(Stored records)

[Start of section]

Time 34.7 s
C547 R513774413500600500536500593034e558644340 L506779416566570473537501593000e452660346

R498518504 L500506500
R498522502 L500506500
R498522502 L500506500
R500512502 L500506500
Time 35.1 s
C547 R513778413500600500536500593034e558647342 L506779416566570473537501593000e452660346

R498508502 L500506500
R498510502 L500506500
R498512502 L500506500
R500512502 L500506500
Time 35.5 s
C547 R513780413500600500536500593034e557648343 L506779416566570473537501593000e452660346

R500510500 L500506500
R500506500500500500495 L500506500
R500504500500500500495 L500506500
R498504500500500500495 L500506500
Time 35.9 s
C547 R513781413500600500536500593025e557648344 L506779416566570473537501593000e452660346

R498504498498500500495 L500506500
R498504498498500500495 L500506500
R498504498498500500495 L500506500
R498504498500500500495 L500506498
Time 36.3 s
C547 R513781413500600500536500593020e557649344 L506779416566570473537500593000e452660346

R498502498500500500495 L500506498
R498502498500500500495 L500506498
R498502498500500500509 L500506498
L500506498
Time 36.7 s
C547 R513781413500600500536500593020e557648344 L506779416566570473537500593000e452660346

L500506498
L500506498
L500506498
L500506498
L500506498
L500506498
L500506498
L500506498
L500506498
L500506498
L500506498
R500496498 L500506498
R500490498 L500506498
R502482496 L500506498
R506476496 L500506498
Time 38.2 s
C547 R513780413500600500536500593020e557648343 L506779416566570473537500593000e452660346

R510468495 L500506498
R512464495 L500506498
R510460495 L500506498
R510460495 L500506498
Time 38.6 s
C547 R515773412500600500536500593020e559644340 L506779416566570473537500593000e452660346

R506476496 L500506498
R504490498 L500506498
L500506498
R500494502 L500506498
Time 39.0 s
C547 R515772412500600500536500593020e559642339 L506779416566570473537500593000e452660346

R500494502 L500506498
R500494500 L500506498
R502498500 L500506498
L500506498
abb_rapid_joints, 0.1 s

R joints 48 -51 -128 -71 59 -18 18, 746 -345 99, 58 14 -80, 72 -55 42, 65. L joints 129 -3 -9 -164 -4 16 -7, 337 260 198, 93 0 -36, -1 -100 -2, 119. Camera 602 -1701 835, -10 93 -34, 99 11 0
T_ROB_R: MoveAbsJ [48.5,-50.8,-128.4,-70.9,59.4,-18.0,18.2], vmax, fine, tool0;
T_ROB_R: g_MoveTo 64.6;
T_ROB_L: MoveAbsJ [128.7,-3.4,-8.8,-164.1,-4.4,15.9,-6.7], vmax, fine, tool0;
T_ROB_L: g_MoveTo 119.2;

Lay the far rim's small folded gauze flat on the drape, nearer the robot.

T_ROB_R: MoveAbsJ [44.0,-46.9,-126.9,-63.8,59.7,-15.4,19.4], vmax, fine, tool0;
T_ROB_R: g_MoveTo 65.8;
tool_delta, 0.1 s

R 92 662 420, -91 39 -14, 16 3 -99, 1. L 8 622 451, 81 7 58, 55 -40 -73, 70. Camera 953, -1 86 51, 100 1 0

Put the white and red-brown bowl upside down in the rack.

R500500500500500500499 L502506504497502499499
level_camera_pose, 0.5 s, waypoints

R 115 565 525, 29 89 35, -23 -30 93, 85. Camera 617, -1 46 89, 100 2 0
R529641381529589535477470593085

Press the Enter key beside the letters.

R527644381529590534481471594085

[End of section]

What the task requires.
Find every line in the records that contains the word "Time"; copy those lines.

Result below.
Time 34.7 s
Time 35.1 s
Time 35.5 s
Time 35.9 s
Time 36.3 s
Time 36.7 s
Time 38.2 s
Time 38.6 s
Time 39.0 s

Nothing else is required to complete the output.